Thursday, August 7, 2025

The Hypocrisy

In the past few months an increasingly large amount of dirt has been revealed about the sexual assaults committed by singer Michael Taitt over the course of 20 years or more, particularly when he was the lead singer of the Newsboys (which he stepped down from just as the allegations started appearing). The most full accounts of these incidents have been reported at the Roys Report. From the way in which the people who were his victims or those who held the victims' confidence, it sounds like this was an "open secret" that many people near Taitt knew about, but it was kept from the public.

And that's... depressingly familiar. So often when a Christian leader of any type (singer, pastor, etc.) has their scandals made public, we find out there was some kind of cover-up going on. Sometimes the victims themselves don't want the incidents to be made public or the leader's entourage/ministry board work hard to keep the allegations from coming to light for fear of what it would do to the leader's ministry; despite the obvious hypocrisy at play, it's seen as better to accept and conceal the leader's sins rather than confess their sins and repent.

It reminded me of Michael English. Back when I was obsessed with Christian music, watching Christian music videos nearly all day long (back when there was the 24-hour Christian 'Z' music channel) and reading every magazine with at the very least a column on the subject, I absorbed a lot in those pre-internet days.

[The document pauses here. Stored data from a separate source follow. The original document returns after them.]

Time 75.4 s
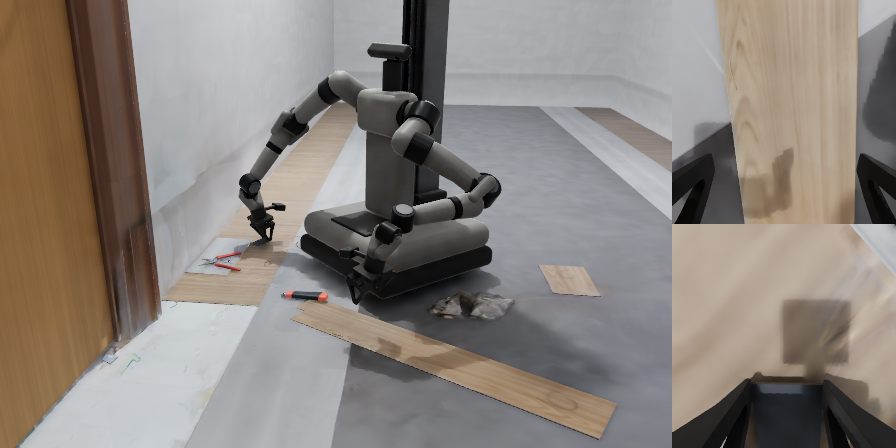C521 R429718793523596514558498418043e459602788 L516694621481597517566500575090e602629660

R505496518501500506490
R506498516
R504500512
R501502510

Yet I didn't know what went on to Michael English; for a while, he was a really big rising name in Christian music, his video played all the time, he won four Dove Awards, then he disappeared in 1994.

I didn't find out what had happened to him until he popped up on an episode of Entertainment Tonight in 1996; while promoting his new career as a "secular" music artist, ET went over his past and I learned for the first time that in 1994 - just a week after he won all those Dove Awards - he returned the awards and revealed he'd been having an extra-marital affair.

What amazed me was that it was like a different kind of cover-up took effect; he was basically erased from Christian music. I didn't read so much as an angry editorial denouncing him (though I'm certain many must have been written at the time). Instead, his music and videos were taken out of circulation and no one talked about him.

All of which makes me think, we Christians are the worst at talking about sin. We might be willing to concede that, "oh, yeah, we're all sinners." But if you're a sinner - and a very public figure in the church - then your choice seems to either take the English path-- be "ghosted" by your fellow Christians -- or take the Taitt path-- widen the circle of sinners by enlisting conspirators to cover-up for you until it's inevitably made public.

Maybe if we didn't "ghost" people who own up publicly about their sins, we wouldn't think it necessary to form vast conspiracies to "protect" the public from learning about popular people's frailties. But as it is, these cover-ups do real harm to the mission of the church by taking one man's sin and expanding it to corporate size. To an outsider, it must seem that we're all hypocrites who claim to be sinless, yet full of leaders who are constantly being exposed as having committed acts that anyone else would be prosecuted for.